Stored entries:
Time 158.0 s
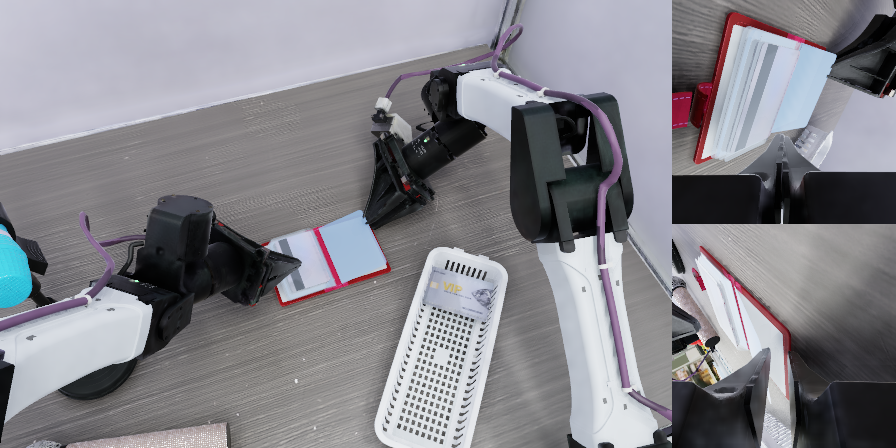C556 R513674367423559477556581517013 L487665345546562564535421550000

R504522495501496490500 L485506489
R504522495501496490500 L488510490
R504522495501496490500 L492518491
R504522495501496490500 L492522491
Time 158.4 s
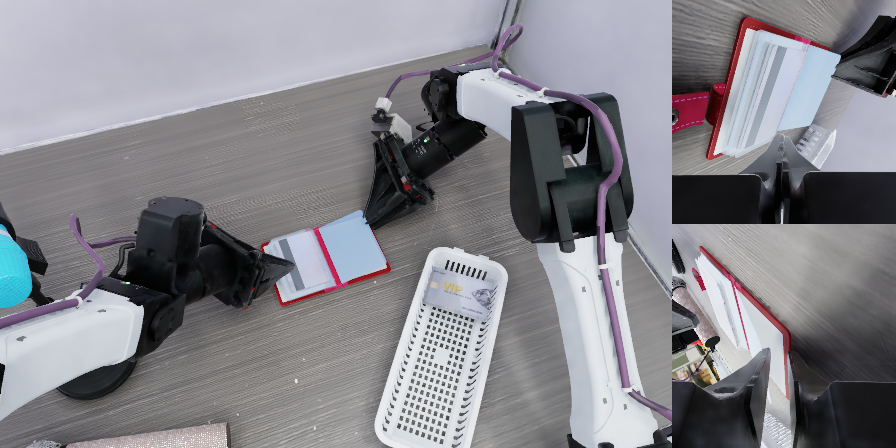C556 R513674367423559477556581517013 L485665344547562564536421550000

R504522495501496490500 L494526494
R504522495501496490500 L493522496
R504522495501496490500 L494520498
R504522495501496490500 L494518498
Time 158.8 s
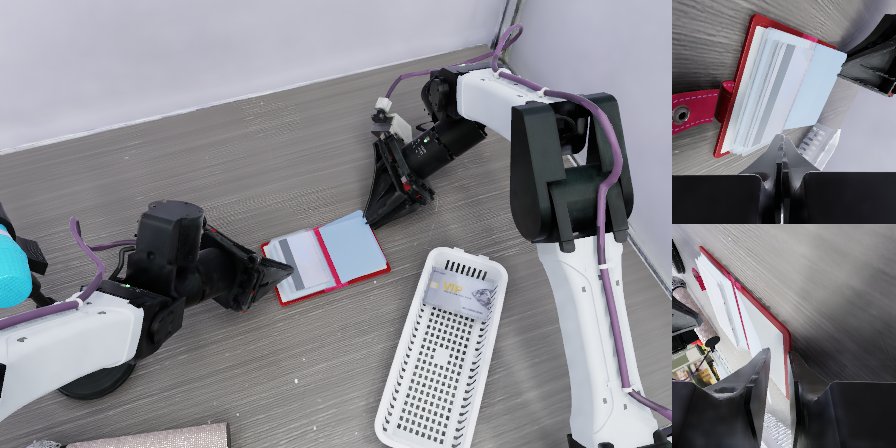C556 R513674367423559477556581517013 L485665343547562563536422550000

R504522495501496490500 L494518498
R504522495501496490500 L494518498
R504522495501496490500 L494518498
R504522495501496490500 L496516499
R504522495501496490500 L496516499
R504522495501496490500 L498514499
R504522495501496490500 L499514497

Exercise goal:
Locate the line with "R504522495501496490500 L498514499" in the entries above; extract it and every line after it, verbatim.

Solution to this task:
R504522495501496490500 L498514499
R504522495501496490500 L499514497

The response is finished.